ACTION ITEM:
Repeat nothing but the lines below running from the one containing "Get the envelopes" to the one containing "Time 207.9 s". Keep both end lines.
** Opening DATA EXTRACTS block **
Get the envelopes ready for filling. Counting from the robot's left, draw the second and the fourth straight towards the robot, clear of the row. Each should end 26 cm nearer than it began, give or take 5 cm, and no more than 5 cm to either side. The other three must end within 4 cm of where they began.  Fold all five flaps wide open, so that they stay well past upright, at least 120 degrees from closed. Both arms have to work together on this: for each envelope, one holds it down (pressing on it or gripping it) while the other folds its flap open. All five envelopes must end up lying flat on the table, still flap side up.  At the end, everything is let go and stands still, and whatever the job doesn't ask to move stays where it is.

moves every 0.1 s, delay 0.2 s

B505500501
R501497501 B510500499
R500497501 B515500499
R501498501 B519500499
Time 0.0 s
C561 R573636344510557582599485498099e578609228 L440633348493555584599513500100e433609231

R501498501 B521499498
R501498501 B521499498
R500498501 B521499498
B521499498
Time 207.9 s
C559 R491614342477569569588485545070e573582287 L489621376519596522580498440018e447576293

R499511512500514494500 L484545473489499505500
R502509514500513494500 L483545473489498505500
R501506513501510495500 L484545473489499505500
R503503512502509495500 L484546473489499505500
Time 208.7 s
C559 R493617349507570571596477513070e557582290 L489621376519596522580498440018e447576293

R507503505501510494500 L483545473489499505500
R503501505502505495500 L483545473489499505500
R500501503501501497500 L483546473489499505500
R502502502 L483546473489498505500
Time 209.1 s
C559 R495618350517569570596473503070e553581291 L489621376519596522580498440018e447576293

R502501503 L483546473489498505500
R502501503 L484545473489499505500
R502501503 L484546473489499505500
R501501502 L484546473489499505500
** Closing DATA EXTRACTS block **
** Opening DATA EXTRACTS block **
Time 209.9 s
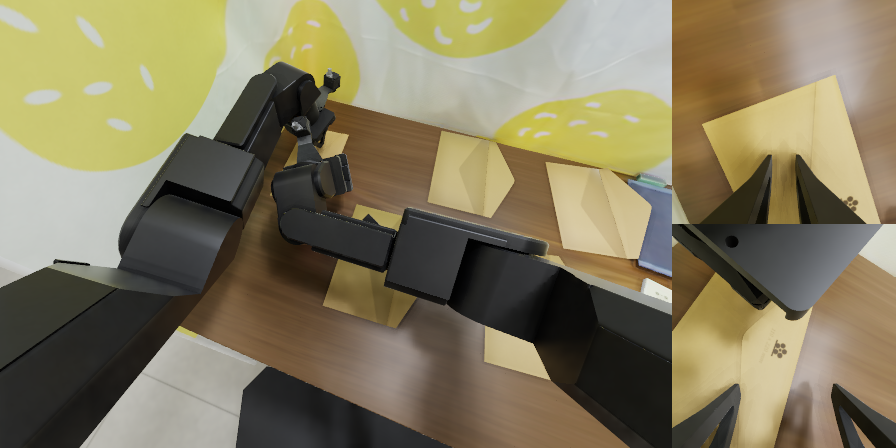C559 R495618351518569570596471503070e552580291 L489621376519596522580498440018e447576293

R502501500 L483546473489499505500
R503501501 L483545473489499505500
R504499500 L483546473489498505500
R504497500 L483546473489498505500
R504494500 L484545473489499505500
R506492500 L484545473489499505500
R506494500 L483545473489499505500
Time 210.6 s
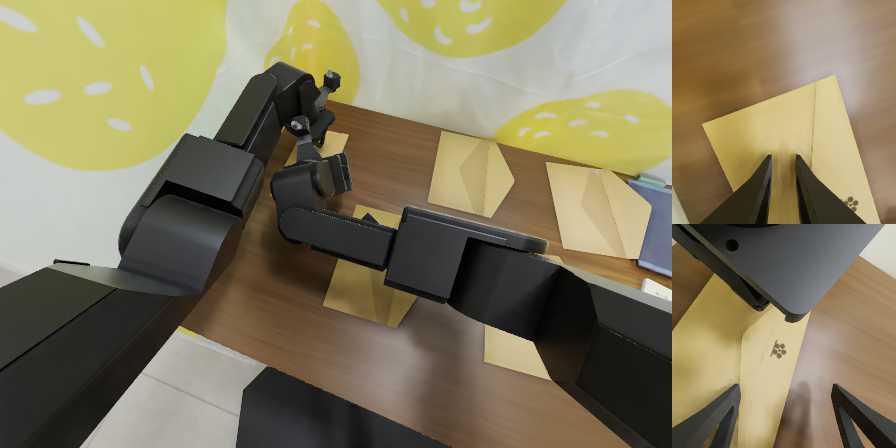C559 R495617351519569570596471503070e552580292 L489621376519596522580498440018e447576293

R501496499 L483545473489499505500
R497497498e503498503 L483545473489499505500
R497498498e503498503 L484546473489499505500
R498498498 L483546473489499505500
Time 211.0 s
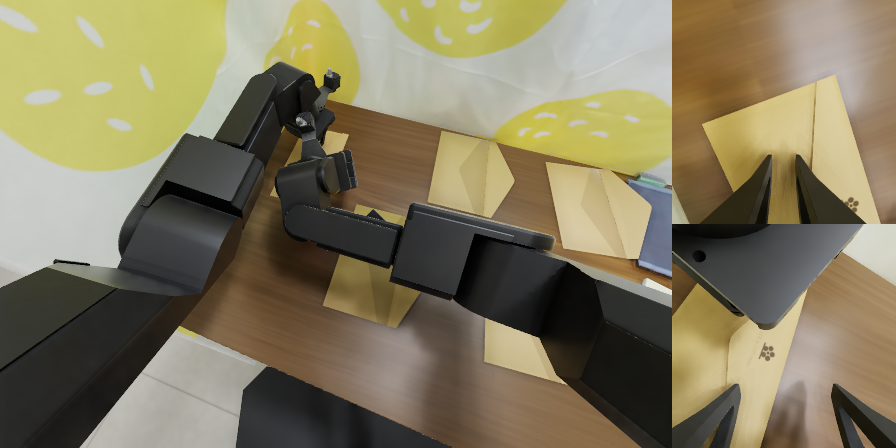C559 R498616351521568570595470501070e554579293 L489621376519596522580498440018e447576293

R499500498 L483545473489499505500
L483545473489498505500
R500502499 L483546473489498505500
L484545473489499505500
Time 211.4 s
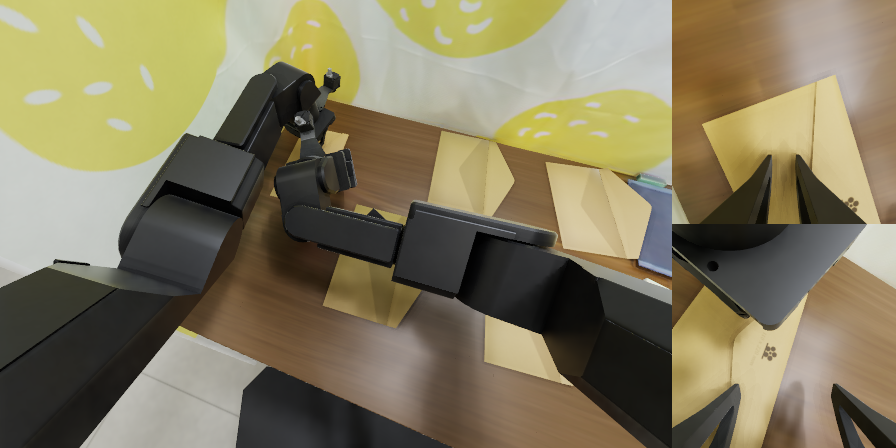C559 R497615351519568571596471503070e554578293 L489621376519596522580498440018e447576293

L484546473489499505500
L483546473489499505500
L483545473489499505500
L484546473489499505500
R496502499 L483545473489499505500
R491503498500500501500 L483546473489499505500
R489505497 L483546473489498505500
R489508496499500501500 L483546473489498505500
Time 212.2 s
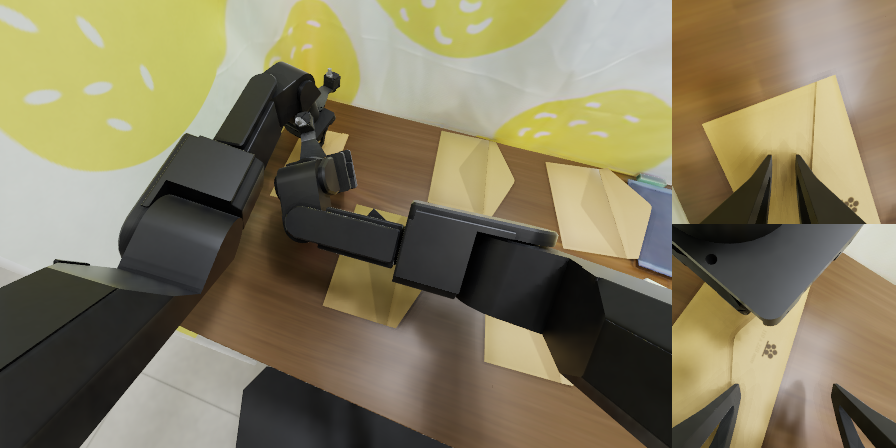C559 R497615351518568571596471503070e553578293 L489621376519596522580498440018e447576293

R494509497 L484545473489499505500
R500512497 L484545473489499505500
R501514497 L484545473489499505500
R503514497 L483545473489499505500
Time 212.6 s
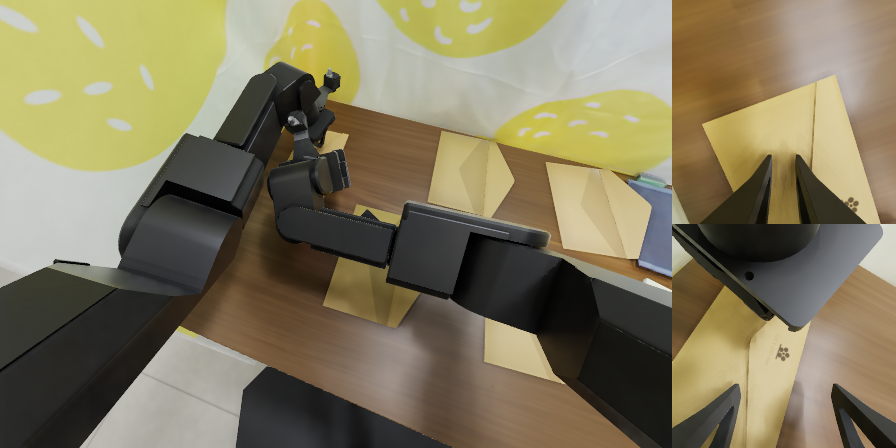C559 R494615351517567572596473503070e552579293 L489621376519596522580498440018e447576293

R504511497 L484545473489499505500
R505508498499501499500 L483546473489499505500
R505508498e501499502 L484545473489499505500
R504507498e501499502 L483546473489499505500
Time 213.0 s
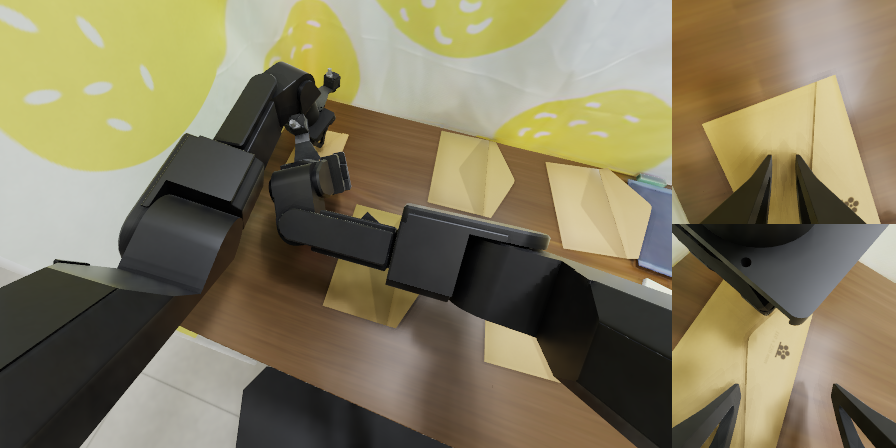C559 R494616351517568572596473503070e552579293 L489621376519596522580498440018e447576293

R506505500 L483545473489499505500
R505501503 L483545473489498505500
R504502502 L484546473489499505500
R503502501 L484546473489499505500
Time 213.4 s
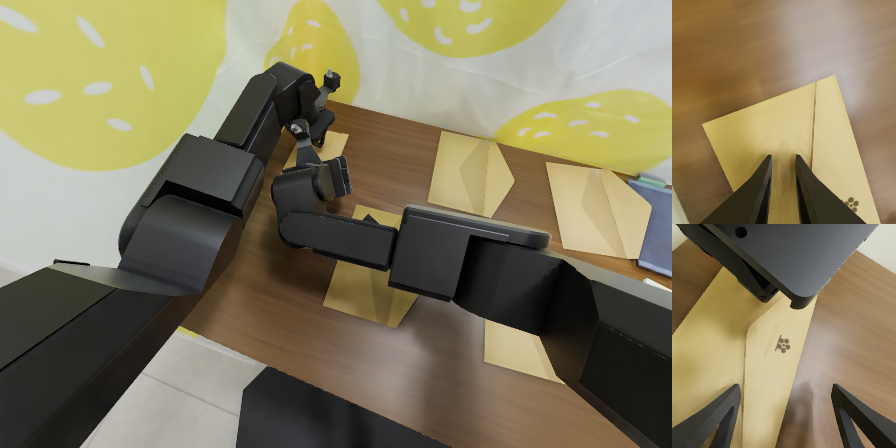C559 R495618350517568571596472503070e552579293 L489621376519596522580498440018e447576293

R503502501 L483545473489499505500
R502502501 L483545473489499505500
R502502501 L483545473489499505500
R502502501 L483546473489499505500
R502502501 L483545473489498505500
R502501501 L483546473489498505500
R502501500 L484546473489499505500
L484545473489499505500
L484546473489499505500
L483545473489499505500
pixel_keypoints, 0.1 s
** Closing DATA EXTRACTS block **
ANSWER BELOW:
Get the envelopes ready for filling. Counting from the robot's left, draw the second and the fourth straight towards the robot, clear of the row. Each should end 26 cm nearer than it began, give or take 5 cm, and no more than 5 cm to either side. The other three must end within 4 cm of where they began.  Fold all five flaps wide open, so that they stay well past upright, at least 120 degrees from closed. Both arms have to work together on this: for each envelope, one holds it down (pressing on it or gripping it) while the other folds its flap open. All five envelopes must end up lying flat on the table, still flap side up.  At the end, everything is let go and stands still, and whatever the job doesn't ask to move stays where it is.

moves every 0.1 s, delay 0.2 s

B505500501
R501497501 B510500499
R500497501 B515500499
R501498501 B519500499
Time 0.0 s
C561 R573636344510557582599485498099e578609228 L440633348493555584599513500100e433609231

R501498501 B521499498
R501498501 B521499498
R500498501 B521499498
B521499498
Time 207.9 s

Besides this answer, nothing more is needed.